The applicant is, nevertheless, a young man who has not previously received a custodial sentence of any kind. He does not come before us as a first offender, but he has demonstrated not passing but deep remorse and made not casual but serious efforts towards rehabilitation. There is reason to think that he may yet become a useful member of society. A sentence destructive of those prospects should be avoided, but only to the extent that that is possible having regard to the gravity of the offences and all the sentencing objectives that must be served.
The only ground that I would uphold is ground 3 and only to the extent of setting aside the second direction for cumulation. If the other members of the Court concur in that disposition, the total effective sentence would be nine years' imprisonment.
It has often been said that the fixing of a non-parole period requires discrete consideration. It has also been said, and it is perhaps worth repeating, that it is not to be fixed unthinkingly by some such method as taking two years or one-third or one-quarter off the head sentence. Just as there may be factors pointing in opposite directions in deciding on an appropriate head sentence, so, too, such factors may impinge on an appropriate non-parole period. The applicant's youth and the question of reformation are no less relevant at that stage of the sentencing process, but the non-parole period cannot be so short as to undermine the punitive and denunciatory purposes that the sentence is designed to serve.
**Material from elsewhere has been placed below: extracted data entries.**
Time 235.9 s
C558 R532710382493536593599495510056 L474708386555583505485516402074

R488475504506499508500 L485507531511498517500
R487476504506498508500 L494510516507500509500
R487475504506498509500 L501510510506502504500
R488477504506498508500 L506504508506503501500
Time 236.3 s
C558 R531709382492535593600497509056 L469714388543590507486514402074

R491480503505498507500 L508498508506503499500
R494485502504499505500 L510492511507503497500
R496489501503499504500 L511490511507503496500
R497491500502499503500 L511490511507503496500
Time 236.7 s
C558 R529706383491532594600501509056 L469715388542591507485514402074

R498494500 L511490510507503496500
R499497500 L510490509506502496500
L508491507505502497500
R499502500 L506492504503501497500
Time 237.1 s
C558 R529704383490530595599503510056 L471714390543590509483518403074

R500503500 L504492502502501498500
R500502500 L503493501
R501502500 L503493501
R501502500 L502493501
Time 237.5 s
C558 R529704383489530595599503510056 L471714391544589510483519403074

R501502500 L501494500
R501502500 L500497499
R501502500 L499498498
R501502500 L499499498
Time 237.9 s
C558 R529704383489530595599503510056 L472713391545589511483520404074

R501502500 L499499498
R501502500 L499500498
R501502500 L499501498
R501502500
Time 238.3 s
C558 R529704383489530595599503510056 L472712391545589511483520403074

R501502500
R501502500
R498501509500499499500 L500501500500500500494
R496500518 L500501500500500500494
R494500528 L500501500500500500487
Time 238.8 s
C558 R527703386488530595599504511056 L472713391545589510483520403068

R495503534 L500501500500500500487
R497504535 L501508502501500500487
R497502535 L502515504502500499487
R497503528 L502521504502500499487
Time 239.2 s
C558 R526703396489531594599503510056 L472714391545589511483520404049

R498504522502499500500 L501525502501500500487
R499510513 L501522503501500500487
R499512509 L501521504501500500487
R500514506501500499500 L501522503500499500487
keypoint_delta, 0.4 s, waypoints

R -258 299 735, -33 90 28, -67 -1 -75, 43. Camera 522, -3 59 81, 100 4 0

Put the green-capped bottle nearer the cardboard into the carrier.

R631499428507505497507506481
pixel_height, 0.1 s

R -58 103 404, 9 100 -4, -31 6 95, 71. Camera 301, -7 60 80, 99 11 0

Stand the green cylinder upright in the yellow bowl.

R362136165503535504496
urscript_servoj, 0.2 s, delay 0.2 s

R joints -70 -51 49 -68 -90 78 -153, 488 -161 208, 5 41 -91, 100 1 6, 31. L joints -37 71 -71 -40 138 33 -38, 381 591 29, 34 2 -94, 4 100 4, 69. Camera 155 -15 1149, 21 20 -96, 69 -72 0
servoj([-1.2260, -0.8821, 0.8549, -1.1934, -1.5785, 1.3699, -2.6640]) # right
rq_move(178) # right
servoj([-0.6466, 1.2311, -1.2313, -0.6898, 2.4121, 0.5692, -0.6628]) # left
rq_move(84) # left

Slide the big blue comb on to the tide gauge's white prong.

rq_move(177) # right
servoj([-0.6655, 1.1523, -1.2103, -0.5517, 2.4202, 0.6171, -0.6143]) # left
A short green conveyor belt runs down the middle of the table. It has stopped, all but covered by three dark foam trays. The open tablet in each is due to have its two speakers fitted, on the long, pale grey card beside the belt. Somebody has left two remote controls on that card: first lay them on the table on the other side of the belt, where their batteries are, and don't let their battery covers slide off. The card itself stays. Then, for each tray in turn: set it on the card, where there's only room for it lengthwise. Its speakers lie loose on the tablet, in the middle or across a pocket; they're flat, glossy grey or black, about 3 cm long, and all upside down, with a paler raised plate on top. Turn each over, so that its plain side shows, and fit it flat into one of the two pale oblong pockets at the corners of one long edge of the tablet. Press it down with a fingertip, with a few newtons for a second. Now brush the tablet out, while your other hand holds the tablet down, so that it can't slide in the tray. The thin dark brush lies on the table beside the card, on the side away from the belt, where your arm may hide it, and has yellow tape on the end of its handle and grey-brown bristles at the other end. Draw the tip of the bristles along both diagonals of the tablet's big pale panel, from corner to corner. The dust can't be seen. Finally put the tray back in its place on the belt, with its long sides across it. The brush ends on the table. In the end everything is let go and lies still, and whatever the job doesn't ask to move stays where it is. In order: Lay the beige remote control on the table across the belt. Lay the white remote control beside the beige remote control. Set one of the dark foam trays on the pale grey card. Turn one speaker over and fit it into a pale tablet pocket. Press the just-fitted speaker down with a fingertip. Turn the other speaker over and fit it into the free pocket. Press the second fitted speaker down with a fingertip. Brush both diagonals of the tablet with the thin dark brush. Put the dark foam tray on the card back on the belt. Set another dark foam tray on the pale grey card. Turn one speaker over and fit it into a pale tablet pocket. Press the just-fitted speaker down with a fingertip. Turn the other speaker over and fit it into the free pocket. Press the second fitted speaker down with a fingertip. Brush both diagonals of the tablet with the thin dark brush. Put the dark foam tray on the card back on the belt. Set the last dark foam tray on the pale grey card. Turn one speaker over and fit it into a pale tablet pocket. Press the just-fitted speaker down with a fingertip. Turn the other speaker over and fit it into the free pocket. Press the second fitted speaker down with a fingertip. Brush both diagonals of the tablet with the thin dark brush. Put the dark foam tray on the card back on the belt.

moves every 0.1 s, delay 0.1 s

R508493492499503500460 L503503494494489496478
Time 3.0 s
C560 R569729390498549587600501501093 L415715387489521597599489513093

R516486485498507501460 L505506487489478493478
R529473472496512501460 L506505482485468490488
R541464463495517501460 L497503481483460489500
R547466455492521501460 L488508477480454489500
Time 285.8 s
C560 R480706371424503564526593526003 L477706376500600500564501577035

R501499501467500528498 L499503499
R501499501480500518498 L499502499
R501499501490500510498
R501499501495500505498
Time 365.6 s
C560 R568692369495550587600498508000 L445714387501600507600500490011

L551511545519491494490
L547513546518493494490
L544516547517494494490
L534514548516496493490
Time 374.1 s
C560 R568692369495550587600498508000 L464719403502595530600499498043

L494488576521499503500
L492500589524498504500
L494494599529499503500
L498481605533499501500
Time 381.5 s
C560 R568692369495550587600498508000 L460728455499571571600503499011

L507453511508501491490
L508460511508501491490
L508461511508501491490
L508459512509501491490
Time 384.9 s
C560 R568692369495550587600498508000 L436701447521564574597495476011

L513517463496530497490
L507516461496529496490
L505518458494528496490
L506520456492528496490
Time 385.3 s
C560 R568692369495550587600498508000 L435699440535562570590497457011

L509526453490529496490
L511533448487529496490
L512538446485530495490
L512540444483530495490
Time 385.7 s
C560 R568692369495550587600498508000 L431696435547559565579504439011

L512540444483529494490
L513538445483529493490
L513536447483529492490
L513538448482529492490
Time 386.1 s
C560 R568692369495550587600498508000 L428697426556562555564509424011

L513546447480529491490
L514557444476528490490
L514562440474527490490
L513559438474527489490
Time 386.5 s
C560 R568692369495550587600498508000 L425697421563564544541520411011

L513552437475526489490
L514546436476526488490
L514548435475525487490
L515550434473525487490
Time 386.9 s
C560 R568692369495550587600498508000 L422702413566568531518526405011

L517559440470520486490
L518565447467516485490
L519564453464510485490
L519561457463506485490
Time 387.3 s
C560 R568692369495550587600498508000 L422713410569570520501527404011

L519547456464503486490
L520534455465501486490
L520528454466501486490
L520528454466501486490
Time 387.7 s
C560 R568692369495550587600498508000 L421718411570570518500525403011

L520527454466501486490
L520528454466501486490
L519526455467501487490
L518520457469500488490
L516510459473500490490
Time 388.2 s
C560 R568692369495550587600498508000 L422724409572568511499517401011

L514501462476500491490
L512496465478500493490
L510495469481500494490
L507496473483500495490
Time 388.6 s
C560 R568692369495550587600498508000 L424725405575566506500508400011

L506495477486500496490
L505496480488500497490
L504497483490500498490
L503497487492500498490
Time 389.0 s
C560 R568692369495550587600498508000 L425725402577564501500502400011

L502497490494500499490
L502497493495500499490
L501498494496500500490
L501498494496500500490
In the circumstances of the present case, I would fix a non-parole period of six years.
WINNEKE, P.:
For the reasons which have been given by Callaway, J.A., I agree that this application should be allowed, only to interfere with and remove the period of cumulation ordered by the sentencing judge in respect of two years of the sentence imposed on count 2 upon the sentence imposed upon count 3. I therefore agree with his Honour that the appropriate result of this application should be that the total effective sentence to be served by the applicant is one of nine years and I agree with Callaway, J.A. that the appropriate minimum term to be served is one of six years before he becomes eligible for parole.
CHARLES, J.A.:
I also agree.
WINNEKE, P.:
The formal order of the Court will be that the application for leave to appeal against sentence is allowed. The appeal is treated as having been instituted and heard instanter and it too is allowed. The individual sentences imposed by the sentencing judge on counts 1, 2 and 3 on the presentment of three years' imprisonment, four years' imprisonment and eight years' imprisonment respectively will remain undisturbed, but the orders for cumulation made by her Honour and thus the head sentence and minimum terms fixed by her Honour will be set aside. In lieu thereof, we will direct that one year of the sentence on count 1 is to be served cumulatively upon the sentence imposed upon count 3.
The total effective sentence is therefore one of nine years' imprisonment. We order that the applicant serve a minimum term of six years' imprisonment before becoming eligible for parole.
We declare that a period of 581 days is to be reckoned as time served pursuant to the sentence. We direct that the terms of that declaration and the fact that it has been made be entered in the records of the Court.